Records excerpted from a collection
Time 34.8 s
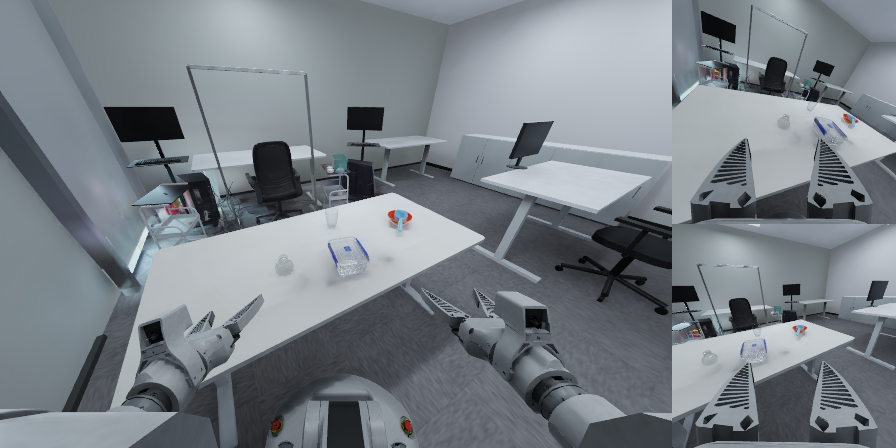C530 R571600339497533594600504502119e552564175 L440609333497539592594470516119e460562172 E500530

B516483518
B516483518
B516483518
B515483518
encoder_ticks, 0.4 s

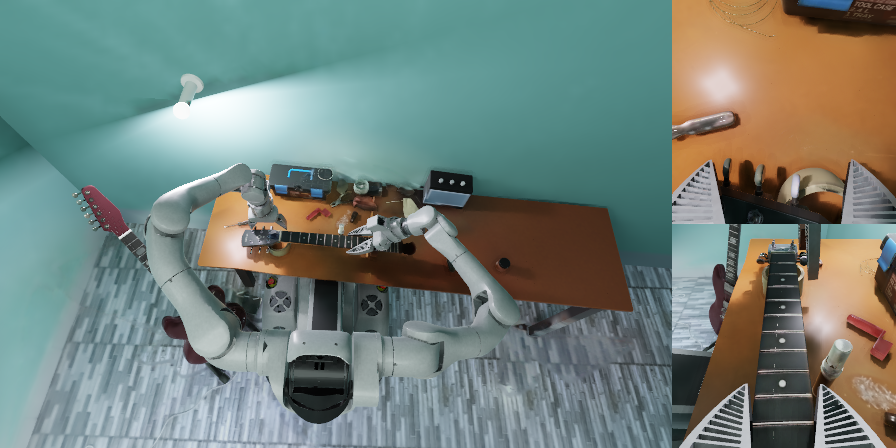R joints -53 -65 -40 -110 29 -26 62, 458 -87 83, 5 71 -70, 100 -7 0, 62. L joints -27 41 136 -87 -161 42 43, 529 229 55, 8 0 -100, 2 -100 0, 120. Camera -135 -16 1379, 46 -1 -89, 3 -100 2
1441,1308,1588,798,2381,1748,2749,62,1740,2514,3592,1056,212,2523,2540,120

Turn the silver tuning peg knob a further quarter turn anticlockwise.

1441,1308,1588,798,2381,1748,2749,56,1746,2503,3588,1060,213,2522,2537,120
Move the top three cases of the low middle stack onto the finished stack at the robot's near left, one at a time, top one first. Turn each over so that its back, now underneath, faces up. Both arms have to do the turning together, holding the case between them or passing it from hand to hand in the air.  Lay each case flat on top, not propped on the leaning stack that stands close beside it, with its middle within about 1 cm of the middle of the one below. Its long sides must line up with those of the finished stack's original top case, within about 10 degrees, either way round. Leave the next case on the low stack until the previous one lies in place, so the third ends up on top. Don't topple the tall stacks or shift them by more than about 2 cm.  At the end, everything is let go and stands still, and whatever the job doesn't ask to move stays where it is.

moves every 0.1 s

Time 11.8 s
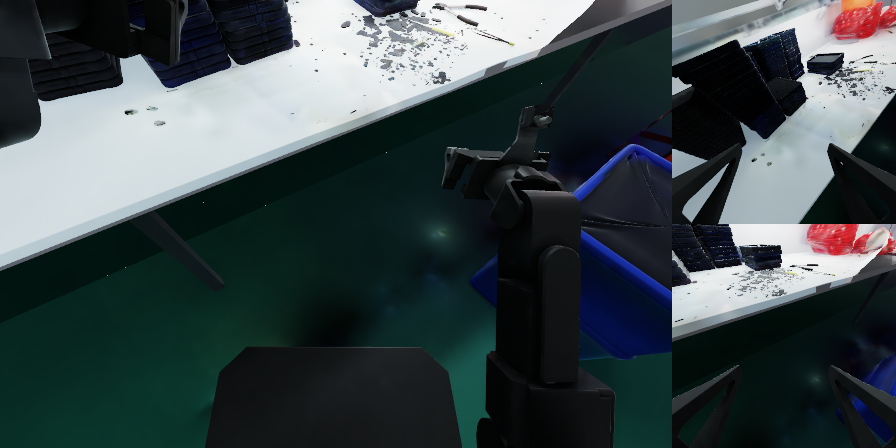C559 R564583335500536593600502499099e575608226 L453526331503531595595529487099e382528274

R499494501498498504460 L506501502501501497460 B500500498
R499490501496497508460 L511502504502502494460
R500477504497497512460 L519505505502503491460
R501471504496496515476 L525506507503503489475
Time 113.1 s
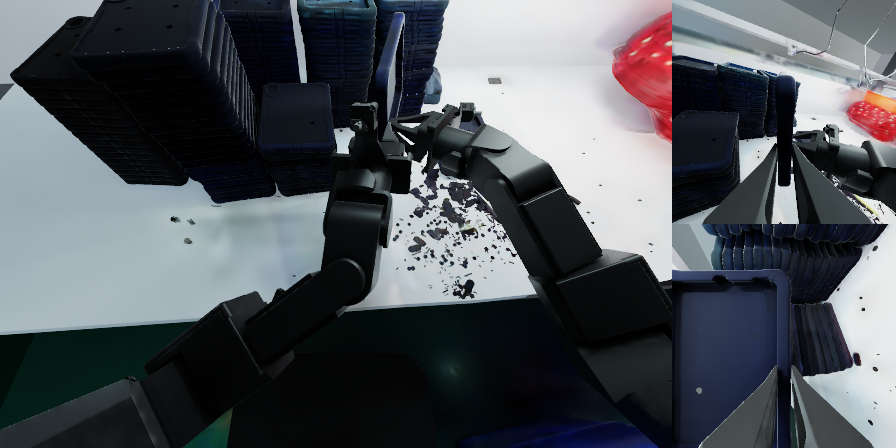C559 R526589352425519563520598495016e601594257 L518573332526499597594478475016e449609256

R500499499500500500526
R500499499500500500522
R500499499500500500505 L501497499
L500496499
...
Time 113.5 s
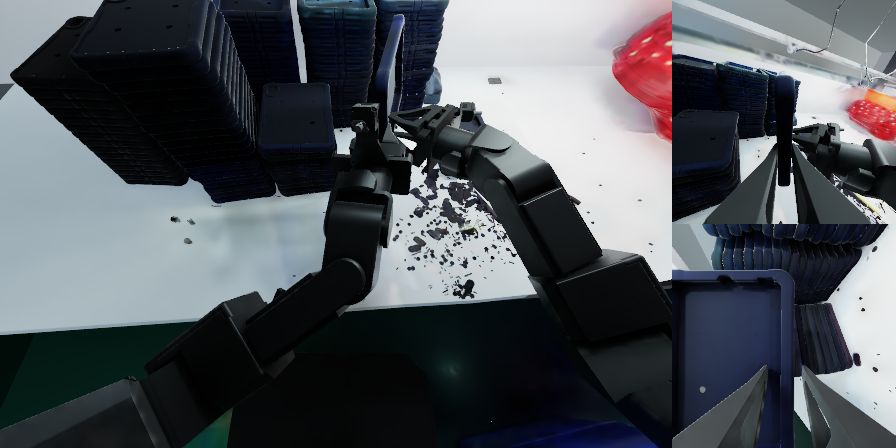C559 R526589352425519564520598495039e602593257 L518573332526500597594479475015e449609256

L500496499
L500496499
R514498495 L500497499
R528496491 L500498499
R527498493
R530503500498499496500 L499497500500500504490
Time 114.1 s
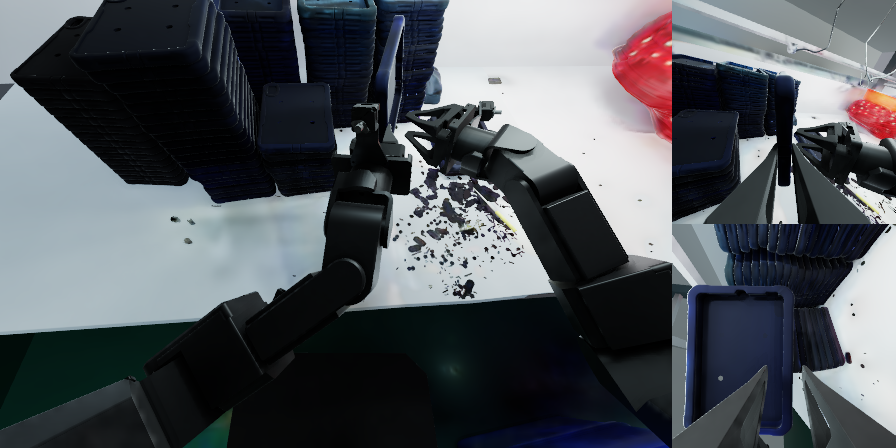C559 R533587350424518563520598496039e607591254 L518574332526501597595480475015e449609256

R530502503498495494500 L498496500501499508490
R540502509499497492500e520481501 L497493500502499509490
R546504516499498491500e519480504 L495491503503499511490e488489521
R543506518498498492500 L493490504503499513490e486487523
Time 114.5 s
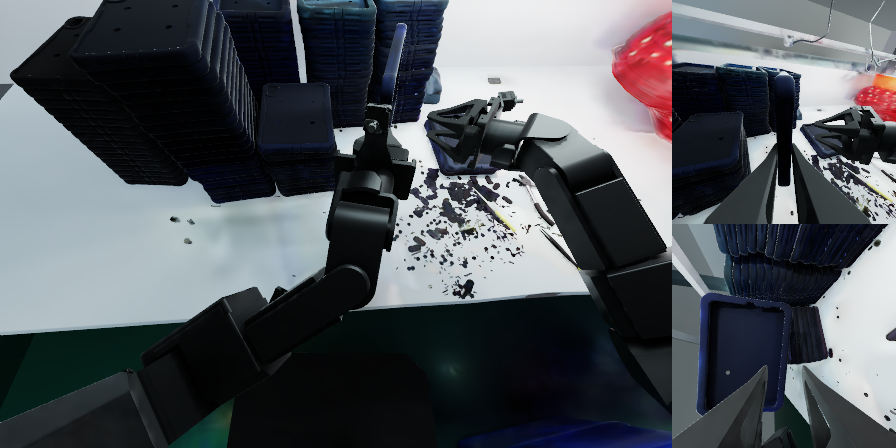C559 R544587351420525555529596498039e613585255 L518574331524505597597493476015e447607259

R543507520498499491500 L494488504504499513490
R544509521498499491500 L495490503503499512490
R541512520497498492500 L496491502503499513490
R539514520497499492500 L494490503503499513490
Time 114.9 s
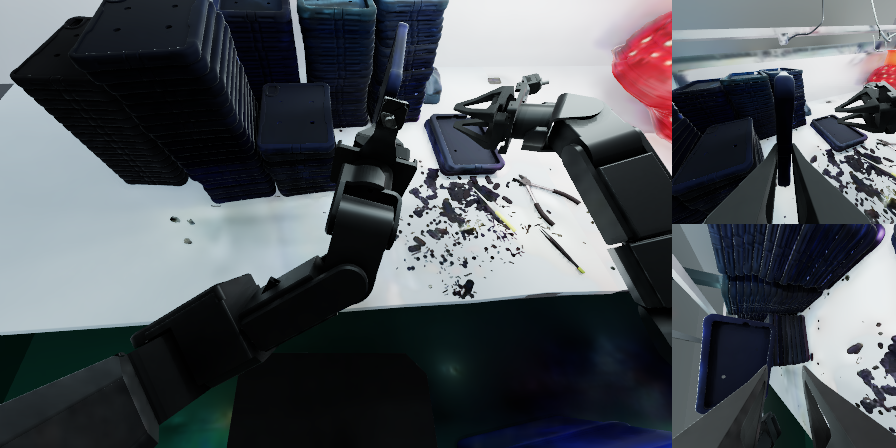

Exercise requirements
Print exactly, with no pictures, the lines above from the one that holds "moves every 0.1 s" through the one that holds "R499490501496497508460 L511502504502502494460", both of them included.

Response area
moves every 0.1 s

Time 11.8 s
C559 R564583335500536593600502499099e575608226 L453526331503531595595529487099e382528274

R499494501498498504460 L506501502501501497460 B500500498
R499490501496497508460 L511502504502502494460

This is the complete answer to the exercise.